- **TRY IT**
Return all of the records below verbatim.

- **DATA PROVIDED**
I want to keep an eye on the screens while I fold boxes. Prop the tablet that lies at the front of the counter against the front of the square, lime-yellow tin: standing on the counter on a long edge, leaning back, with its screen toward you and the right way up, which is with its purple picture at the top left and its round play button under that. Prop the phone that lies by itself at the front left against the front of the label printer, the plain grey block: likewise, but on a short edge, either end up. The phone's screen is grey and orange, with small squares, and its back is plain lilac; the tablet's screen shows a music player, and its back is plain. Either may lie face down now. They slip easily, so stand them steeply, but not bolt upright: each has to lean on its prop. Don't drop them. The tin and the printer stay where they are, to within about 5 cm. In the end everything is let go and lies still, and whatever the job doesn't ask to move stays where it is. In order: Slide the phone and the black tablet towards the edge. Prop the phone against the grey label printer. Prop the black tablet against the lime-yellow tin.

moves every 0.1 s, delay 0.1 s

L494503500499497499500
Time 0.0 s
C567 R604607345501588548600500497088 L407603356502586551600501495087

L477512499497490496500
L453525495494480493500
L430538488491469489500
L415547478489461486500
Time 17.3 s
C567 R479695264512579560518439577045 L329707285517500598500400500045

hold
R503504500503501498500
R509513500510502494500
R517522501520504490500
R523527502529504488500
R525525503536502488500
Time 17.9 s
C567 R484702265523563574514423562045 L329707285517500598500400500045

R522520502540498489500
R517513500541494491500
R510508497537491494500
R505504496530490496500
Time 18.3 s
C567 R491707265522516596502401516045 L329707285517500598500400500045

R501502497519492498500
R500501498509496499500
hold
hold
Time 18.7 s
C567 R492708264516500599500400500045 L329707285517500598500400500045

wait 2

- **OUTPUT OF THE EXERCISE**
I want to keep an eye on the screens while I fold boxes. Prop the tablet that lies at the front of the counter against the front of the square, lime-yellow tin: standing on the counter on a long edge, leaning back, with its screen toward you and the right way up, which is with its purple picture at the top left and its round play button under that. Prop the phone that lies by itself at the front left against the front of the label printer, the plain grey block: likewise, but on a short edge, either end up. The phone's screen is grey and orange, with small squares, and its back is plain lilac; the tablet's screen shows a music player, and its back is plain. Either may lie face down now. They slip easily, so stand them steeply, but not bolt upright: each has to lean on its prop. Don't drop them. The tin and the printer stay where they are, to within about 5 cm. In the end everything is let go and lies still, and whatever the job doesn't ask to move stays where it is. In order: Slide the phone and the black tablet towards the edge. Prop the phone against the grey label printer. Prop the black tablet against the lime-yellow tin.

moves every 0.1 s, delay 0.1 s

L494503500499497499500
Time 0.0 s
C567 R604607345501588548600500497088 L407603356502586551600501495087

L477512499497490496500
L453525495494480493500
L430538488491469489500
L415547478489461486500
Time 17.3 s
C567 R479695264512579560518439577045 L329707285517500598500400500045

hold
R503504500503501498500
R509513500510502494500
R517522501520504490500
R523527502529504488500
R525525503536502488500
Time 17.9 s
C567 R484702265523563574514423562045 L329707285517500598500400500045

R522520502540498489500
R517513500541494491500
R510508497537491494500
R505504496530490496500
Time 18.3 s
C567 R491707265522516596502401516045 L329707285517500598500400500045

R501502497519492498500
R500501498509496499500
hold
hold
Time 18.7 s
C567 R492708264516500599500400500045 L329707285517500598500400500045

wait 2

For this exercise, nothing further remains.